Dijelaskannya, pencapaian pembangunan Provinsi Sulawesi Tenggara saat ini sudah dapat dinikmati oleh seluruh lapisan masyarakat. Hal ini dapat dilihat dari beberapa capaian. Pertumbuhan ekonomi tahun 2019 Provinsi Sulawesi Tenggara berada pada peringkat ketiga tertinggi se-Sulawesi (6,51 pesen), mengalami kenaikan dibandingkan 2018 dan berada di atas rata-rata pertumbuhan nasional. 

“Karena itu, perlu dipertahankan dan ditingkatkan terutama terfokus pada sektor-sektor strategis,” imbuhnya.

Baca juga : Mudik Dilarang, Seluruh Kapal Laut Berhenti Beroperasi Mulai Tengah Malam Nanti

Tak hanya itu, Tingkat Pengangguran Terbuka (TPT) Provinsi Sulawesi Tenggara berada di posisi terendah kedua se-Sulawesi pada 2019. Tingkat Pengangguran Terbuka (TPT) Provinsi Sulawesi Tenggara 2019 mencapai (2,96 persen) berada di bawah rata-rata Nasional (5,01 persen). 

“Tujuan pembangunan adalah untuk meningkatkan kesejahteraan masyarakat yang salah satunya dinilai dari persentase penduduk miskin. Untuk Provinsi Sulawesi Tenggara persentase kemiskinan berada di atas rata-rata nasional. Untuk itu perlu ditingkatkan koordinasi antar sektor dalam penanganan kemiskinan.
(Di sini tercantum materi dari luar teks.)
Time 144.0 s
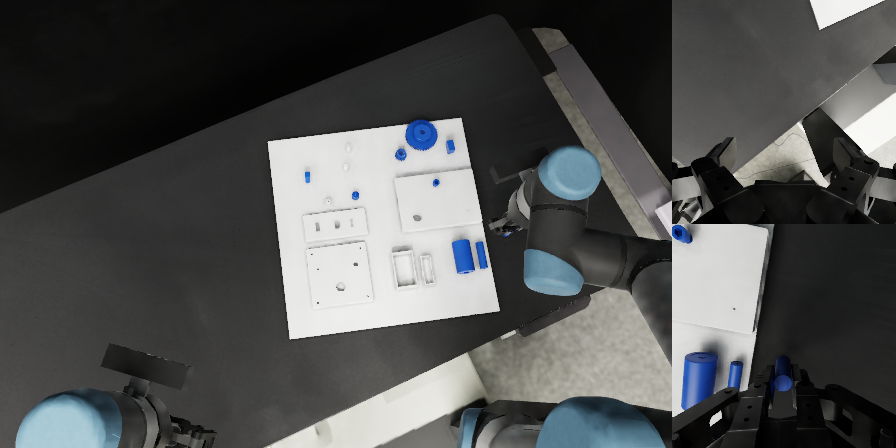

Angka kemiskinan Provinsi Sulawesi Tenggara 2019 yaitu sebesar (11,04 persen) berada di atas rata-rata nasional sebesar (9,22 persen),” bebernya.

Di sisi lain, Gini Rasio Provinsi Sulawesi Tenggara dari 2018-2019 mengalami kenaikan. Hal ini menunjukkan tingkat ketimpangan pendapatan semakin kurang baik. Dalam kurun waktu lima tahun Gini Rasio Provinsi Sulawesi Tenggara (0,399 persen) berada di atas rata-rata nasional (0,350 persen).

“Kualitas Indeks Pembangunan Manusia di Sulawesi Tenggara semakin membaik yang ditandai oleh peningkatan indikator komposit Indeks Pembangunan Manusia (IPM). IPM Provinsi Sulawesi Tenggara tahun 2019 sebesar (71,20 persen) berada di bawah rata-rata Nasional (71,92 persen). Dari 6 provinsi di wilayah Sulawesi, Sulawesi Tenggara menempati peringkat ketiga tertinggi. Berdasarkan tren selama 2015-2019, IPM Provinsi Sulawesi Tenggara terus mengalami kenaikan dan namun masih berada di bawah IPM Indonesia,” jelas Bahtiar.

Baca juga : Kiat Rencanakan Keuangan Ketika Puasa di Tengah Covid-19

Dalam kesempatan yang sama, ia juga meminta jajaran pemerintahan di Sulawesi Tenggara untuk optimistis dalam menghadapi wabah Covid-19. Untuk itu, pihaknya meminta Pemprov Sulawesi Tenggara tanggap dalam menyikapi kondisi kesehatan, ekonomi, maupun sosial sebagai dampak adanya wabah. 

Salah satunya dengan menjalankan Instruksi Mendagri maupun Keputusan Bersama Mendagri dengan Menkeu terkait realokasi dan refocusing anggaran.[DIR]
 

Update berita dan artikel RM.ID menarik lainnya di Google News

Dapatkan juga update berita pilihan dan breaking news setiap hari dari RM.id. Mari bergabung di Grup Telegram "Rakyat Merdeka News Update", caranya klik link https://t.me/officialrakyatmerdeka kemudian join. Anda harus install aplikasi Telegram terlebih dulu di ponsel.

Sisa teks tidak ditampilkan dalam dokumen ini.